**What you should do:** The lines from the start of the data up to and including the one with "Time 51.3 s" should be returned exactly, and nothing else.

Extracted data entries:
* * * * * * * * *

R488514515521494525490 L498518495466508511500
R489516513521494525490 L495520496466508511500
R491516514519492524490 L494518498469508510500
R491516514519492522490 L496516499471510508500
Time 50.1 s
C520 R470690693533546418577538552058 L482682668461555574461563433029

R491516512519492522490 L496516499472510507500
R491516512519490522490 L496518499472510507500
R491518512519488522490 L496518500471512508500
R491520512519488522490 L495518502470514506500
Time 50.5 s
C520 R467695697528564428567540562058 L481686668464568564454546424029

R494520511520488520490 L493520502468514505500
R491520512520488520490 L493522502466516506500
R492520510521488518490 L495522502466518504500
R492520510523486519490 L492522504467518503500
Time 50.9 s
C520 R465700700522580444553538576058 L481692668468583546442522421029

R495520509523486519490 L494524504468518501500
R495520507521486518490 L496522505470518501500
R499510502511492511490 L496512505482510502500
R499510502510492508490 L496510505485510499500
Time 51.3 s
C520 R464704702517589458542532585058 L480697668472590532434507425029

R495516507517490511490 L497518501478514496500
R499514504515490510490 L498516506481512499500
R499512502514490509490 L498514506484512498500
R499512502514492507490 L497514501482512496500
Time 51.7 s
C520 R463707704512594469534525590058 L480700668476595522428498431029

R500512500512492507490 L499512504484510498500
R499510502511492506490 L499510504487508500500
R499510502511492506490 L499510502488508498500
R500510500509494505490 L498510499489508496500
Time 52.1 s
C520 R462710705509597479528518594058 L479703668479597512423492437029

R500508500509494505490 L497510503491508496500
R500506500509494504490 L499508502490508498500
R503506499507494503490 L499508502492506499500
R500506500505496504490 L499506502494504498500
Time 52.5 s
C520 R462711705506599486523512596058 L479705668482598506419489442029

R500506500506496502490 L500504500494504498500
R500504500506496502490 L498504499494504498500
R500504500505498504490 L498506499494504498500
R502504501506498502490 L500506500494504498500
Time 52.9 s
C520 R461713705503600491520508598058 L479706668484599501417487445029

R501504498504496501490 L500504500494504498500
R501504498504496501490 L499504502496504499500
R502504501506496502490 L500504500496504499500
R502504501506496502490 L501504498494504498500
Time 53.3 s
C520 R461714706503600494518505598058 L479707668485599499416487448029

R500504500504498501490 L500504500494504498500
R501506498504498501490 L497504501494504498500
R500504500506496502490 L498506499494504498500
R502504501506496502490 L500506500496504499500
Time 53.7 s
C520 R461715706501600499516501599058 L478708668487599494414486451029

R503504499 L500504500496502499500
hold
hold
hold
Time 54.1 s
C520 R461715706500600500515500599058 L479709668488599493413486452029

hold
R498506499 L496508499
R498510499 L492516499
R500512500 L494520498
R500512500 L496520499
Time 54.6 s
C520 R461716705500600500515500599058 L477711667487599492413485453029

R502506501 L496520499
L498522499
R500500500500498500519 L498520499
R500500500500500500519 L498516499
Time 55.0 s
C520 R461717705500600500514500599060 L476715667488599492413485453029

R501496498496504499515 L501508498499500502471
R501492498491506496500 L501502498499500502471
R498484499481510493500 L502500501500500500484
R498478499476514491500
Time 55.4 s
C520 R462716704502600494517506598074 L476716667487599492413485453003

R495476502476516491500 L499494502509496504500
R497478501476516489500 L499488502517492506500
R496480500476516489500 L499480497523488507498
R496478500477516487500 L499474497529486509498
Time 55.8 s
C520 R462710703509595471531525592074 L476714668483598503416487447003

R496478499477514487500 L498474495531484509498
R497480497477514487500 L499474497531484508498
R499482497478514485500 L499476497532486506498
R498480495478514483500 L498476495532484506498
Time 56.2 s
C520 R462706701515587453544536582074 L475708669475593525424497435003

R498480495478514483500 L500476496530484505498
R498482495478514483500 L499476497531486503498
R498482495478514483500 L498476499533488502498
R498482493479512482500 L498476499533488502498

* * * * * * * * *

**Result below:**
R488514515521494525490 L498518495466508511500
R489516513521494525490 L495520496466508511500
R491516514519492524490 L494518498469508510500
R491516514519492522490 L496516499471510508500
Time 50.1 s
C520 R470690693533546418577538552058 L482682668461555574461563433029

R491516512519492522490 L496516499472510507500
R491516512519490522490 L496518499472510507500
R491518512519488522490 L496518500471512508500
R491520512519488522490 L495518502470514506500
Time 50.5 s
C520 R467695697528564428567540562058 L481686668464568564454546424029

R494520511520488520490 L493520502468514505500
R491520512520488520490 L493522502466516506500
R492520510521488518490 L495522502466518504500
R492520510523486519490 L492522504467518503500
Time 50.9 s
C520 R465700700522580444553538576058 L481692668468583546442522421029

R495520509523486519490 L494524504468518501500
R495520507521486518490 L496522505470518501500
R499510502511492511490 L496512505482510502500
R499510502510492508490 L496510505485510499500
Time 51.3 s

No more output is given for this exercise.